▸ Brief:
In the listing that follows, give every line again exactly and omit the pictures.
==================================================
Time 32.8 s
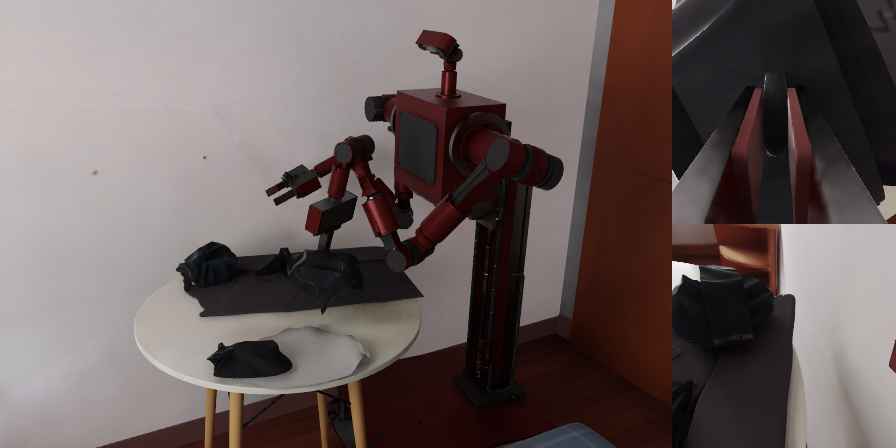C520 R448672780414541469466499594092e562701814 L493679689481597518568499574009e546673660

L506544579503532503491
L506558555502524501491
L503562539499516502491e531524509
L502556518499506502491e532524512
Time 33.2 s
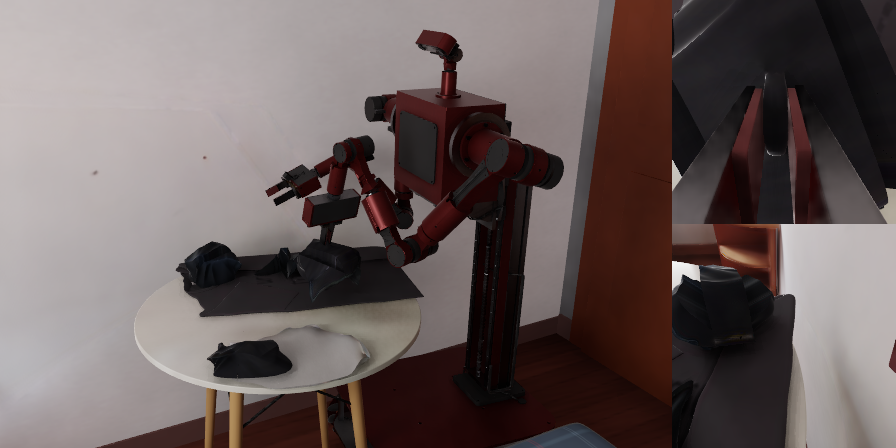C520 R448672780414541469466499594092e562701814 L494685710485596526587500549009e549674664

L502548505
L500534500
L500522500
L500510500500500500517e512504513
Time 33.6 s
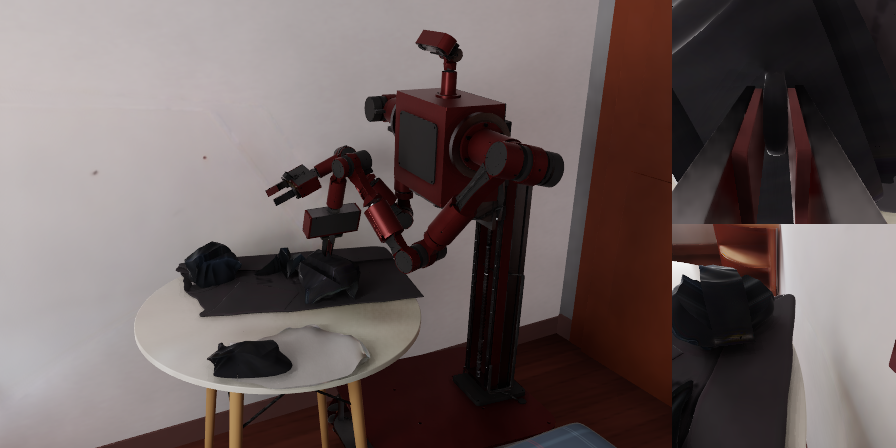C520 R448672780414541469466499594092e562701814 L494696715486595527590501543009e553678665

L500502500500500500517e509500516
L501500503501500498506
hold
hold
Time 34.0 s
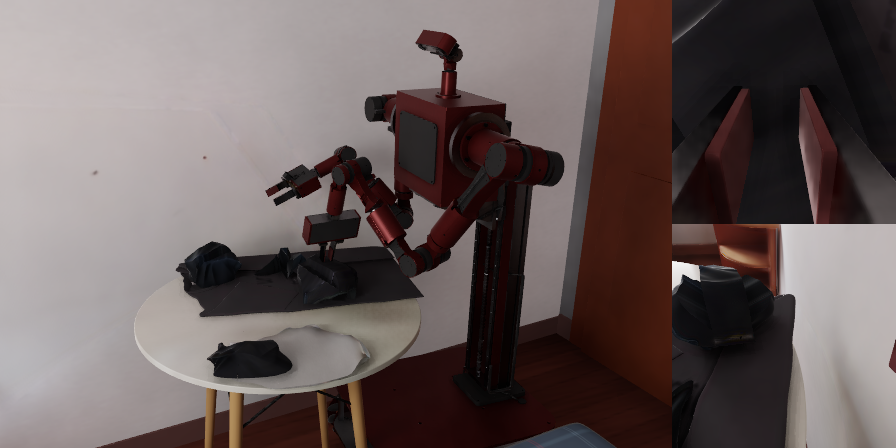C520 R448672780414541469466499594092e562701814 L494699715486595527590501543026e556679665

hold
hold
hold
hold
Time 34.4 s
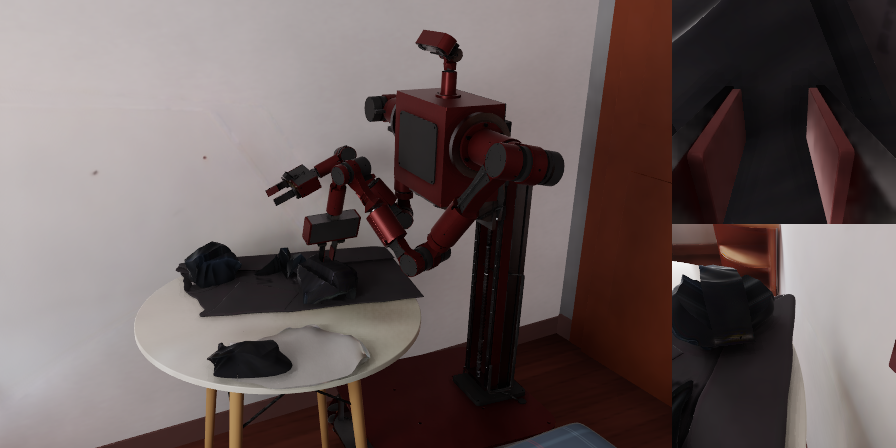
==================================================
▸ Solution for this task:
Time 32.8 s
C520 R448672780414541469466499594092e562701814 L493679689481597518568499574009e546673660

L506544579503532503491
L506558555502524501491
L503562539499516502491e531524509
L502556518499506502491e532524512
Time 33.2 s
C520 R448672780414541469466499594092e562701814 L494685710485596526587500549009e549674664

L502548505
L500534500
L500522500
L500510500500500500517e512504513
Time 33.6 s
C520 R448672780414541469466499594092e562701814 L494696715486595527590501543009e553678665

L500502500500500500517e509500516
L501500503501500498506
hold
hold
Time 34.0 s
C520 R448672780414541469466499594092e562701814 L494699715486595527590501543026e556679665

hold
hold
hold
hold
Time 34.4 s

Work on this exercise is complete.